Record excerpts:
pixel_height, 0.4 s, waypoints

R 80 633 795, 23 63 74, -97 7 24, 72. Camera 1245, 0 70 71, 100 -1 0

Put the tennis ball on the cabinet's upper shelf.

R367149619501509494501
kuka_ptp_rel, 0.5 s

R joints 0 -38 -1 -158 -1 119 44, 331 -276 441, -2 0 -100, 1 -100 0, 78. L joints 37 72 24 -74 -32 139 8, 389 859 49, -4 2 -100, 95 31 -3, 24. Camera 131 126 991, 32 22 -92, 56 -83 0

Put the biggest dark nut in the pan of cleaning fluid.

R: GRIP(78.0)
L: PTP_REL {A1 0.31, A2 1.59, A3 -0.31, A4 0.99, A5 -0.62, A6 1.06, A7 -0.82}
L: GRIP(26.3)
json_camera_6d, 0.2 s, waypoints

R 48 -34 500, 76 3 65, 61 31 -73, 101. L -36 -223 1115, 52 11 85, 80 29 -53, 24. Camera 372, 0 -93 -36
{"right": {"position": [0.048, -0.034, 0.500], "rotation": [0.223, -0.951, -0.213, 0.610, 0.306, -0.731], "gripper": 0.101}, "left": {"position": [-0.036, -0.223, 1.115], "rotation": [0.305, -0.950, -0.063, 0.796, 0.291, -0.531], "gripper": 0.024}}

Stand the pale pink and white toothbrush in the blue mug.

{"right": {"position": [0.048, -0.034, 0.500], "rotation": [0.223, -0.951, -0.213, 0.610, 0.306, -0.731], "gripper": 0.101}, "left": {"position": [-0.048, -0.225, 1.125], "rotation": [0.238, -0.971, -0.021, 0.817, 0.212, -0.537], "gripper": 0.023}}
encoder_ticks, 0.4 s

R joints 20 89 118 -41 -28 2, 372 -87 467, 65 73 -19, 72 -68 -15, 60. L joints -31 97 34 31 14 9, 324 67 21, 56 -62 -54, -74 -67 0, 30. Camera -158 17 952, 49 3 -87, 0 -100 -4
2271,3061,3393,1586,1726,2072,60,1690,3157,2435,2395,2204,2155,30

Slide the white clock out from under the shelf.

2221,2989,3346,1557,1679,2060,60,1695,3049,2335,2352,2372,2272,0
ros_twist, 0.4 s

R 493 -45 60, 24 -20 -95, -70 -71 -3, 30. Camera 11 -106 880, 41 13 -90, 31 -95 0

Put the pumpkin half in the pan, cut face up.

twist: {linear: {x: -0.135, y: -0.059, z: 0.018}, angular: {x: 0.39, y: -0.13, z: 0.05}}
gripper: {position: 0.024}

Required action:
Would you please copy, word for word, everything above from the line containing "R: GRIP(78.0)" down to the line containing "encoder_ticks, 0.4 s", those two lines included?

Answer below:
R: GRIP(78.0)
L: PTP_REL {A1 0.31, A2 1.59, A3 -0.31, A4 0.99, A5 -0.62, A6 1.06, A7 -0.82}
L: GRIP(26.3)
json_camera_6d, 0.2 s, waypoints

R 48 -34 500, 76 3 65, 61 31 -73, 101. L -36 -223 1115, 52 11 85, 80 29 -53, 24. Camera 372, 0 -93 -36
{"right": {"position": [0.048, -0.034, 0.500], "rotation": [0.223, -0.951, -0.213, 0.610, 0.306, -0.731], "gripper": 0.101}, "left": {"position": [-0.036, -0.223, 1.115], "rotation": [0.305, -0.950, -0.063, 0.796, 0.291, -0.531], "gripper": 0.024}}

Stand the pale pink and white toothbrush in the blue mug.

{"right": {"position": [0.048, -0.034, 0.500], "rotation": [0.223, -0.951, -0.213, 0.610, 0.306, -0.731], "gripper": 0.101}, "left": {"position": [-0.048, -0.225, 1.125], "rotation": [0.238, -0.971, -0.021, 0.817, 0.212, -0.537], "gripper": 0.023}}
encoder_ticks, 0.4 s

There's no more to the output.